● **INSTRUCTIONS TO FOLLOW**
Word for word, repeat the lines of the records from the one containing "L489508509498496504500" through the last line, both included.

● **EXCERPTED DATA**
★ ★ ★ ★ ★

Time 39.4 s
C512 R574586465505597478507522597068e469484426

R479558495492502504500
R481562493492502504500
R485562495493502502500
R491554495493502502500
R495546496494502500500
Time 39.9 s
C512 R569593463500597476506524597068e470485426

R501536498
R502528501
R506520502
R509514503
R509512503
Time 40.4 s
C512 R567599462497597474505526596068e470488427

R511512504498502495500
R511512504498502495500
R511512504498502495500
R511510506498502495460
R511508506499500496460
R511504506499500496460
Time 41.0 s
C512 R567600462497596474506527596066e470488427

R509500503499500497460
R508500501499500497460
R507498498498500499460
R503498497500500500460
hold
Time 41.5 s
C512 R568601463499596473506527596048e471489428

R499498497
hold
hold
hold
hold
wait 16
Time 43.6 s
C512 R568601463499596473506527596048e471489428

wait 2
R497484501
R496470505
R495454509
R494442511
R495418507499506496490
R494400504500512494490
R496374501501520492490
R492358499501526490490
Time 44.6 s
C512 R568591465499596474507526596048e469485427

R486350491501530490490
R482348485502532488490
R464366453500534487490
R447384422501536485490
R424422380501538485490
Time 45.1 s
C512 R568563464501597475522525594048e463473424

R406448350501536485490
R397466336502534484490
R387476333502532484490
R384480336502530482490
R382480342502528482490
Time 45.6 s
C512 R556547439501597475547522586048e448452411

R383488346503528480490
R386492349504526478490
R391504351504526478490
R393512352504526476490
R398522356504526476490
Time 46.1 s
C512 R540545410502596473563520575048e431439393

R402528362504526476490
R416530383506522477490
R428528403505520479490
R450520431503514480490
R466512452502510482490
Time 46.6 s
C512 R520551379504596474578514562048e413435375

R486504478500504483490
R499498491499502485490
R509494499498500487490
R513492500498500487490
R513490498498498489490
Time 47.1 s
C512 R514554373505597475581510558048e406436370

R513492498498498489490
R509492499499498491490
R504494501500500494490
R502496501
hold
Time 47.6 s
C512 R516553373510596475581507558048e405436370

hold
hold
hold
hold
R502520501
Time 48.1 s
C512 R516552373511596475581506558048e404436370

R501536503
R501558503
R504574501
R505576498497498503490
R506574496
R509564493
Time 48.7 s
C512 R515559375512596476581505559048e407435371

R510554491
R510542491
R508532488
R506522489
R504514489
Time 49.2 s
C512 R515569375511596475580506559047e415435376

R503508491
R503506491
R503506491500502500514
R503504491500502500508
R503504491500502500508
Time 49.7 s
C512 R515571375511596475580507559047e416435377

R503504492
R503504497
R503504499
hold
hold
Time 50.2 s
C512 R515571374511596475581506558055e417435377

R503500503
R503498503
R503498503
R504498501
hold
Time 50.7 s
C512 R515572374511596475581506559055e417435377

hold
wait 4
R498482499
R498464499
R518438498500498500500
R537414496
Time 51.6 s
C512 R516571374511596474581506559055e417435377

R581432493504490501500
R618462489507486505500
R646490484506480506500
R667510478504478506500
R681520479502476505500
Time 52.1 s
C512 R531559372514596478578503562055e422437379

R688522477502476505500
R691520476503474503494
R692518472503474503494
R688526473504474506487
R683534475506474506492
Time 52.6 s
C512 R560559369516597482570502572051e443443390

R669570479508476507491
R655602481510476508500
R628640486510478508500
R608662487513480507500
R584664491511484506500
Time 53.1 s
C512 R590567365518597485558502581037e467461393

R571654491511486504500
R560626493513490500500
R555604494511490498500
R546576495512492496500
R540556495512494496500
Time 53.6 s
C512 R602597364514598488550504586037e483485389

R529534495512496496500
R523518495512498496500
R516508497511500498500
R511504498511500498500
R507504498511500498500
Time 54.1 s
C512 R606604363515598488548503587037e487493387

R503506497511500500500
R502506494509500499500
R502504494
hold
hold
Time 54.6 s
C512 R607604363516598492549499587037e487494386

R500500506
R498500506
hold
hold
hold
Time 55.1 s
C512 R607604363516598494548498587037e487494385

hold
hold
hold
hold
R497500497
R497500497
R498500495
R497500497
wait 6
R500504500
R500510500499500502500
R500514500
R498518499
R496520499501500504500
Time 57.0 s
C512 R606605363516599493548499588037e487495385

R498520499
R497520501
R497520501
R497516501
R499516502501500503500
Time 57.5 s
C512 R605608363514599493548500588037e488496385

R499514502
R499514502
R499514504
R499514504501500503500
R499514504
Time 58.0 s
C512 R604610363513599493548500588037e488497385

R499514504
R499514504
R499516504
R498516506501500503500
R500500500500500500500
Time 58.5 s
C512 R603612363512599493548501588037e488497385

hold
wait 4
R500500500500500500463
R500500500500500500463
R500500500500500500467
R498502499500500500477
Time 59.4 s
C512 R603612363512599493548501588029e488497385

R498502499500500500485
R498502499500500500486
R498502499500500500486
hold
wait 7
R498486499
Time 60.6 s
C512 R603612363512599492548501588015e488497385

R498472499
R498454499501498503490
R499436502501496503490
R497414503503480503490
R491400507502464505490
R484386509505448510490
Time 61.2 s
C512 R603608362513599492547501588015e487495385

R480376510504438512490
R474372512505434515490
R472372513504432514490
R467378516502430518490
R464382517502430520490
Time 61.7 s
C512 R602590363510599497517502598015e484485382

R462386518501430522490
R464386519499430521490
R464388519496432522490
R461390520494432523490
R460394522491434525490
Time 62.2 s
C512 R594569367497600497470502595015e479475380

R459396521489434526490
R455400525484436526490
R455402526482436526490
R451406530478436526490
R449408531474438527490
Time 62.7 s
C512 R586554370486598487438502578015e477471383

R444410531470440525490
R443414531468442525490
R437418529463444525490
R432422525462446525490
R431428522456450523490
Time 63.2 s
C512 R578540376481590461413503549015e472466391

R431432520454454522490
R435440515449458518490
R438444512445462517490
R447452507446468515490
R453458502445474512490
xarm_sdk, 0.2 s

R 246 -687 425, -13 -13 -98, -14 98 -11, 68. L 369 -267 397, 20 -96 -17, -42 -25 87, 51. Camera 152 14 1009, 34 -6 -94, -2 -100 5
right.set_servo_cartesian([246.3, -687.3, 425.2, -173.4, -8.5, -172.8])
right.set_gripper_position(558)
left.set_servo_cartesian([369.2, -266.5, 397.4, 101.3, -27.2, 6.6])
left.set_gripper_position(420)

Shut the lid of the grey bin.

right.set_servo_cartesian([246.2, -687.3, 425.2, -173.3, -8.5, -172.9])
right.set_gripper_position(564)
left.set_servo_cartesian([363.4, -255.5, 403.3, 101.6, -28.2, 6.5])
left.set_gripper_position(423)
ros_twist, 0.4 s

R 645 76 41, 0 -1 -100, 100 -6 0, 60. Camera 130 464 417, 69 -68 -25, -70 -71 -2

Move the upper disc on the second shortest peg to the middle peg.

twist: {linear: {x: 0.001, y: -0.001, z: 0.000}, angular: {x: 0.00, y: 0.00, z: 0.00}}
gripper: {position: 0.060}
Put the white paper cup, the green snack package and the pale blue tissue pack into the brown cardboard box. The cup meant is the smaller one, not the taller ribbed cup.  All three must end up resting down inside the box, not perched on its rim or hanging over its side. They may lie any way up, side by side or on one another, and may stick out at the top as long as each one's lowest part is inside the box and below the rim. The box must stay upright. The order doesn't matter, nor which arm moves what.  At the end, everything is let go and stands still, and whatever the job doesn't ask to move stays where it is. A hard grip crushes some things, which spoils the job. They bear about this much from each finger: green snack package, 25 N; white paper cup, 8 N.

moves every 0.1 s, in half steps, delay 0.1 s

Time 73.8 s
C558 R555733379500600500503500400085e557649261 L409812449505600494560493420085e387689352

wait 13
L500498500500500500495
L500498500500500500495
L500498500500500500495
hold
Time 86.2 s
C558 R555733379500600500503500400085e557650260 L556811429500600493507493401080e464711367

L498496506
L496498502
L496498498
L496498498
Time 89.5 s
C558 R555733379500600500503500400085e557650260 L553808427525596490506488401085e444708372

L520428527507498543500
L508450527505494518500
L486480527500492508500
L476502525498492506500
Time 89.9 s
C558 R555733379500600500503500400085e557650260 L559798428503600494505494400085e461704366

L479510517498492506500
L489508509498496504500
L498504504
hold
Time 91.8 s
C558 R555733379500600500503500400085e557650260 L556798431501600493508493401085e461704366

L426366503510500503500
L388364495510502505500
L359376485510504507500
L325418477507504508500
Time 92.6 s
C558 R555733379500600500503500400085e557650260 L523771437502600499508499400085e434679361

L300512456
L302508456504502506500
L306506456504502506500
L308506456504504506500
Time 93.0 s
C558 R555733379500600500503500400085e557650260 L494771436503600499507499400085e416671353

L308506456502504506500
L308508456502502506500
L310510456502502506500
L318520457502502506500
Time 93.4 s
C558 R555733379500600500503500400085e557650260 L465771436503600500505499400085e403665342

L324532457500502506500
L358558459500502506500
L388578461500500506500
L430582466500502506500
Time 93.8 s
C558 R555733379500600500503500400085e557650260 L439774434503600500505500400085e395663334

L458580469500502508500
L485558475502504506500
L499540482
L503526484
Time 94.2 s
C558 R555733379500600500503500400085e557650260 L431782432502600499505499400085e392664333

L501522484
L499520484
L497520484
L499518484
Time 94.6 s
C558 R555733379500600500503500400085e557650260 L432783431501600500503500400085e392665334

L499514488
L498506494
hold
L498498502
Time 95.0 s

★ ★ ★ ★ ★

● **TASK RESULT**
L489508509498496504500
L498504504
hold
Time 91.8 s
C558 R555733379500600500503500400085e557650260 L556798431501600493508493401085e461704366

L426366503510500503500
L388364495510502505500
L359376485510504507500
L325418477507504508500
Time 92.6 s
C558 R555733379500600500503500400085e557650260 L523771437502600499508499400085e434679361

L300512456
L302508456504502506500
L306506456504502506500
L308506456504504506500
Time 93.0 s
C558 R555733379500600500503500400085e557650260 L494771436503600499507499400085e416671353

L308506456502504506500
L308508456502502506500
L310510456502502506500
L318520457502502506500
Time 93.4 s
C558 R555733379500600500503500400085e557650260 L465771436503600500505499400085e403665342

L324532457500502506500
L358558459500502506500
L388578461500500506500
L430582466500502506500
Time 93.8 s
C558 R555733379500600500503500400085e557650260 L439774434503600500505500400085e395663334

L458580469500502508500
L485558475502504506500
L499540482
L503526484
Time 94.2 s
C558 R555733379500600500503500400085e557650260 L431782432502600499505499400085e392664333

L501522484
L499520484
L497520484
L499518484
Time 94.6 s
C558 R555733379500600500503500400085e557650260 L432783431501600500503500400085e392665334

L499514488
L498506494
hold
L498498502
Time 95.0 s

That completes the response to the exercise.